Advancing Transcatheter Valve Technology
The Venus-Vitae SMART-ALIGN trial is a significant step forward in the realm of dry-tissue valve technology. Designed to assess the safety and effectiveness of the Venus-Vitae TAVR system, this trial aims to address severe aortic stenosis with a cutting-edge solution. The successful implantation of the first two devices highlights the promising potential of the Venus-Vitae system in advancing heart valve replacement procedures.
Following these initial successes, the SMART-ALIGN trial will expand across approximately 20 centers in Europe, North America, and China. A total of 150 patients are expected to be enrolled, with the trial data being used to support regulatory registration applications in various international markets, including the EU, Canada, and China.
Collaborative Success in Clinical Procedures
The procedures at Prince of Wales Hospital were performed by Prof. So Chak Yu Kent and his team, in partnership with Prof. Scott Lim from the University of Virginia Medical Center. Both patients received 23mm Venus-Vitae implants, and the outcomes were highly promising, showcasing significant hemodynamic improvement and excellent immediate post-operative results.
“Prof. Scott Lim shared his excitement, saying, ‘After the successful implantation in the VenusP-Valve PROTEUS pivotal trial in the U.S., it has been a privilege to work alongside Dr. Kent on this important step forward.So on these initial Venus-Vitae procedures. These implantations mark significant progress for both the VenusP Valve and the Venus-Vitae valve. The Venus-Vitae valve’s innovative stent frame design and dry valve leaflet technology are particularly noteworthy for treating aortic stenosis while preserving coronary access.”
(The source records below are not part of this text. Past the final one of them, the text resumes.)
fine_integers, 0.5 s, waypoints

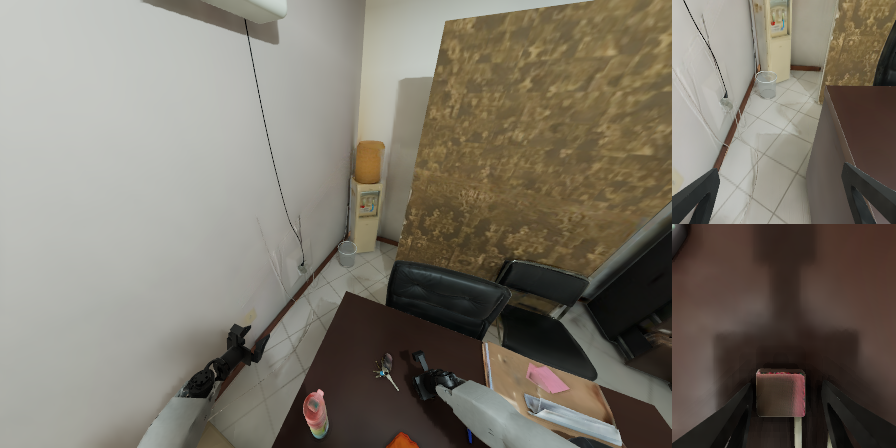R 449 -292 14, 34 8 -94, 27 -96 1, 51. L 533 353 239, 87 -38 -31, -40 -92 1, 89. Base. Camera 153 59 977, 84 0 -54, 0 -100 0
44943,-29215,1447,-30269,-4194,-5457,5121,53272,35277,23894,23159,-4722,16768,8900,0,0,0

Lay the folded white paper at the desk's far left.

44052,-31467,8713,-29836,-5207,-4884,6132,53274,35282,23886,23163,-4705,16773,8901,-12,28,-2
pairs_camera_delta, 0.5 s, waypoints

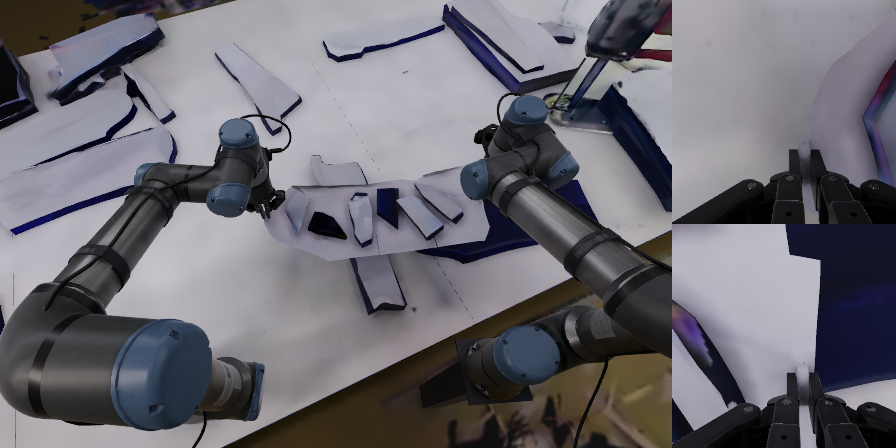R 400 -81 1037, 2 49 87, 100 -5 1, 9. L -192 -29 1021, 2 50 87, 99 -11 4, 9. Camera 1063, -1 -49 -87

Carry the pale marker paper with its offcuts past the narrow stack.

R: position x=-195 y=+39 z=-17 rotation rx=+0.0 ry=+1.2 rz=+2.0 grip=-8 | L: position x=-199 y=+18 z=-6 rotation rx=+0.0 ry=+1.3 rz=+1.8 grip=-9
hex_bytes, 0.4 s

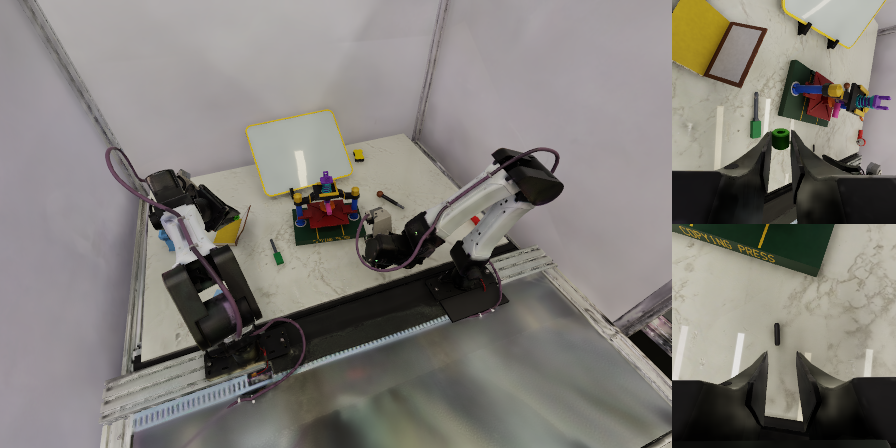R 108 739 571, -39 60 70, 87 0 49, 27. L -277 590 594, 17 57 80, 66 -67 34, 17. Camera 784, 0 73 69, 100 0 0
Future Prospects and Innovations
Prof. So Chak Yu Kent shared his excitement about the outcomes, saying, “Collaborating with Dr. Scott Lim on these groundbreaking implantations was a privilege. Venus-Vitae’s advanced anti-PVL technology and compact frame design effectively minimize leakage and reduce the risk of coronary artery obstruction. We are optimistic about the swift enrollment of patients, which will enable more individuals to benefit from this state-of-the-art technology in the near future.”
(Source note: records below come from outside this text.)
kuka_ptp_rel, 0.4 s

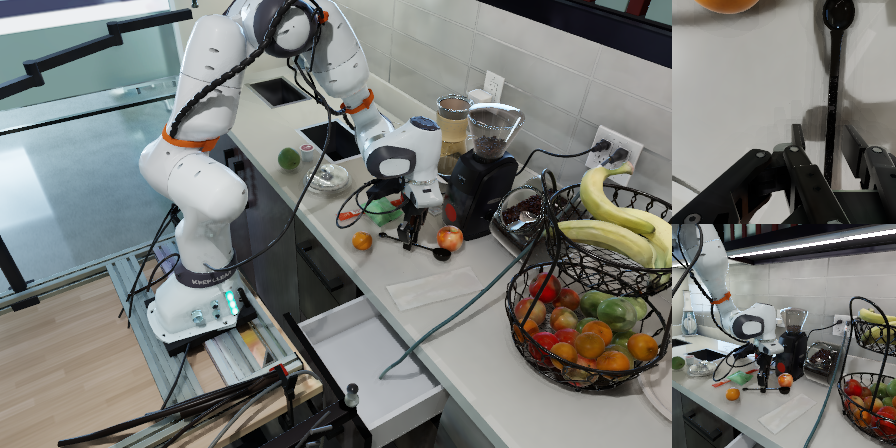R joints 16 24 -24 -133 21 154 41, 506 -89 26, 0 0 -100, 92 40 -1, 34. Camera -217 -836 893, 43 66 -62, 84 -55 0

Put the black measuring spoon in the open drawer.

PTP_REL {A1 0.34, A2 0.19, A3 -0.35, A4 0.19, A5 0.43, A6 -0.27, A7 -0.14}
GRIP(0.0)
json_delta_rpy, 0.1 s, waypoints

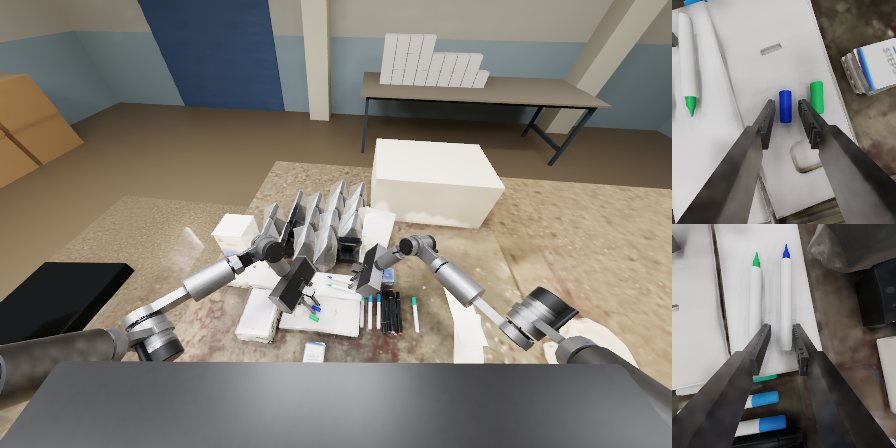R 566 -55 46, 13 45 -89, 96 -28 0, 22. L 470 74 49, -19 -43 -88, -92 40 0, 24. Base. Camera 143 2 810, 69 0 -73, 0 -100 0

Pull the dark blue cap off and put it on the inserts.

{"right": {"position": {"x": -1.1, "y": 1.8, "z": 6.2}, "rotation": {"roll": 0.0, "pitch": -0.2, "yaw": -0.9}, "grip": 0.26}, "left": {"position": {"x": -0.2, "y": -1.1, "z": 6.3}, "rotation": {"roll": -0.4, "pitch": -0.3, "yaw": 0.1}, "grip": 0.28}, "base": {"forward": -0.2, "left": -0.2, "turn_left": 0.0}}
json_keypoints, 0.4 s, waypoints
Hou-Sen Lim, General Manager and CEO of Venus Medtech, voiced strong confidence in the future of Venus-Vitae, noting, “Venus-Vitae represents our next-generation balloon-expandable TAVR system with comprehensive global patent protection. The success of these initial implantations provides a solid foundation for the forthcoming trials in Europe, North America, and China. We are dedicated to advancing Venus-Vitae’s global clinical application and regulatory registration, ensuring our innovative technology reaches physicians and patients around the world.”
Enhancing Global Impact
The Venus-Vitae SMART-ALIGN clinical trial is a pivotal moment for Venus Medtech, marking significant progress in the development of advanced transcatheter heart valve solutions. The trial’s success underscores the potential of the Venus-Vitae system to address severe aortic stenosis with a focus on innovation and patient outcomes. As the trial expands, Venus Medtech remains committed to enhancing the global impact of its cutting-edge technology, bringing valuable solutions to the forefront of cardiovascular care.